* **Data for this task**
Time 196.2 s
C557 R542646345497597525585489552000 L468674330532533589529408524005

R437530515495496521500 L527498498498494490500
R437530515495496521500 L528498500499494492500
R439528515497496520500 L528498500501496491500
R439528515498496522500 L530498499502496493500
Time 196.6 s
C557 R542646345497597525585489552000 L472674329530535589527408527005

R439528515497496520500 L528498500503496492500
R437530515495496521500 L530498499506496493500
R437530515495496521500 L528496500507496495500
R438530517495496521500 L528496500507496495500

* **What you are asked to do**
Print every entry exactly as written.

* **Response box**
Time 196.2 s
C557 R542646345497597525585489552000 L468674330532533589529408524005

R437530515495496521500 L527498498498494490500
R437530515495496521500 L528498500499494492500
R439528515497496520500 L528498500501496491500
R439528515498496522500 L530498499502496493500
Time 196.6 s
C557 R542646345497597525585489552000 L472674329530535589527408527005

R439528515497496520500 L528498500503496492500
R437530515495496521500 L530498499506496493500
R437530515495496521500 L528496500507496495500
R438530517495496521500 L528496500507496495500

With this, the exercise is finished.